The activity was done having the resources collocated and it was done in iterations. The method was structured walk-throughs on paper and by using both the deployed new version of the Autosys platform and the legacy system still running in production comparing different transaction sequences. The priority was to get a unified understanding on how the planned modifications would affect user scenarios spanning the SoS, and the level of criticality and consequences to the end users if there were defects that would trigger ripple effects such as faulty calculations in integrated systems.

If we identified delays to the development plans for single systems in the SoS that could not be easily adjusted, we still started SoS integration testing by doing static testing activities. The static testing was mostly done as reviews and walk-throughs using the design documentation and the learning from the test driven design activities as test basis instead of the deployed code.

Results. The creative minds of the tester and their “what if …” mindset was experienced as very helpful when improving the completeness of the integration designs. A better understanding of transaction sequences and how data was altered during the steps in a business process was very useful to the SoS integration testers when developing the test scenarios. We learned that even minor variations in specific data fields in the Autosys core systems could have a huge impact on calculations further down the value chains.

We also learned that most “happy cases” usually worked fine and as designed. It was when we decided to broaden the test scenarios with combinations of user scenarios not in the “happy case” sphere, we found the more complex defects. I.e., doing a relatively straightforward change of ownership produced the expected result in the integrating systems. However, when doing a change of ownership and then corrections to certain data fields registered for the vehicle, the altered data fields were not mapped correctly resulting in too high or low calculations of taxes and insurance fees (in two of the integrated systems).

Doing static SoS integration testing when we had delays to single systems or isolated functionality in the integrating systems was found to be a very valuable activity. Even though we couldn’t actually see the actual results produced by the systems we could still do high level analysis and evaluation of the completeness and correctness of the user stories implemented. By constantly having the test teams push and think “shift-left” and “nothing is going to block our testing”, also motivated the other teams to constantly strive for improvement.

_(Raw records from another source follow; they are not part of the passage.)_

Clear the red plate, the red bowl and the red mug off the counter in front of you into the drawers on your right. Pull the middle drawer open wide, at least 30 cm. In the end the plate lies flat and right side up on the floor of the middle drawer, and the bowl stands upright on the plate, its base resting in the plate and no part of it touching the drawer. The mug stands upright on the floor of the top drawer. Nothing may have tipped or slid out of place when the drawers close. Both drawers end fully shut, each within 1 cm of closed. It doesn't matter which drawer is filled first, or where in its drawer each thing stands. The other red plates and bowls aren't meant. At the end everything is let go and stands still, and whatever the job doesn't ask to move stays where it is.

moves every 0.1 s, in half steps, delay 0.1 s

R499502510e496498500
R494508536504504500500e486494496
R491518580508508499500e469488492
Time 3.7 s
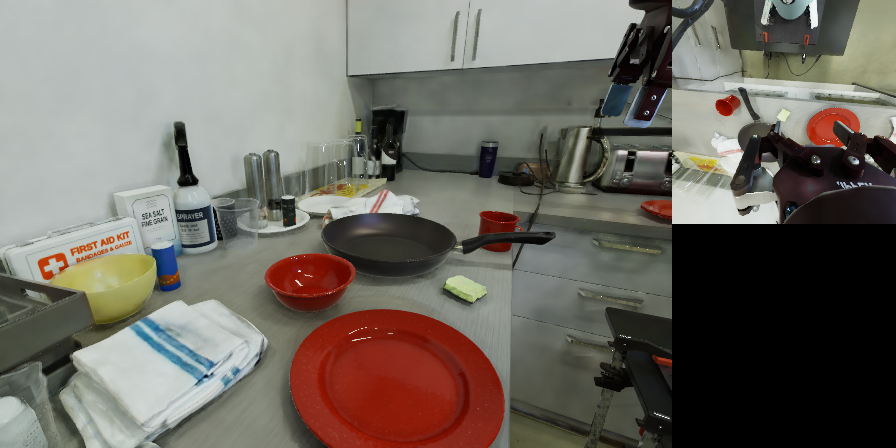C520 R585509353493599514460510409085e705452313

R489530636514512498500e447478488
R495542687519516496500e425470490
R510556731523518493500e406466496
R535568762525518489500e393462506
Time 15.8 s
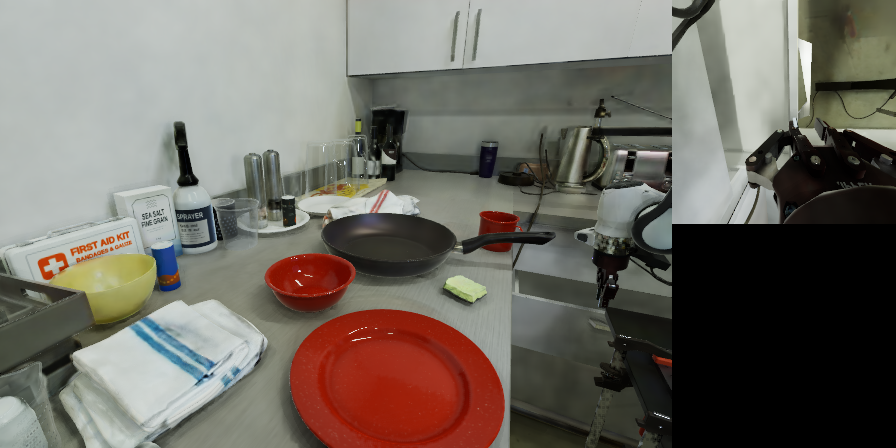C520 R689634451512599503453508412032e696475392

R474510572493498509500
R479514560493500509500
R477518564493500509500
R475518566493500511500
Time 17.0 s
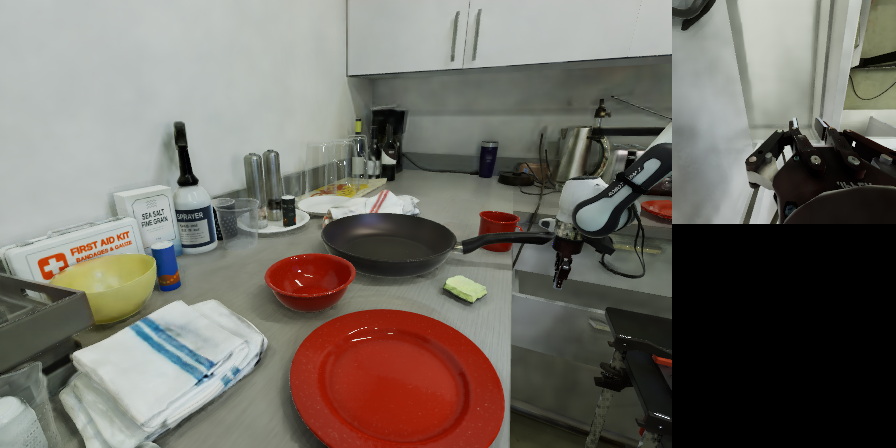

The project continued to use the test driven design technique upfront of SoS integration test execution as it really helped us to early validate if all requirements and acceptance criteria were met. The upfront effort resulted in more efficient SoS integration testing and a reduced number of integration defects during UAT. We experienced that more and more new user stories were identified and implemented during the sprints rather than during the UAT. All this resulted in a higher confidence among the SoS stakeholders and that the project would be able to deliver complete and correct SoS integrations, hence meet the agreed go-live dates with a high quality solution.

3.3        Dealing with insufficient test automation coverage

Challenge. The Scrum and test team had implemented a thoughtful approach to test automation, including test automation as part of CI and automated value-chain testing as data driven automated tests. Our strategy was to develop relatively few tests focusing on core functionality that could test larger data sets rather than many smaller testes covering the entire solution. Our automated tests did a good job in testing the Autosys core systems isolated, however they did not cover larger volumes of data combinations and user scenarios doing modifications to data important to calculations and transactions in integrated systems. Hence important defects were missed. From the Test Driven Design, we saw our automated tests mostly covering “happy cases”. The automated tests did not uncover the defects that we identified during manual SoS integration testing, as these test scenarios now covered more complex transaction patterns.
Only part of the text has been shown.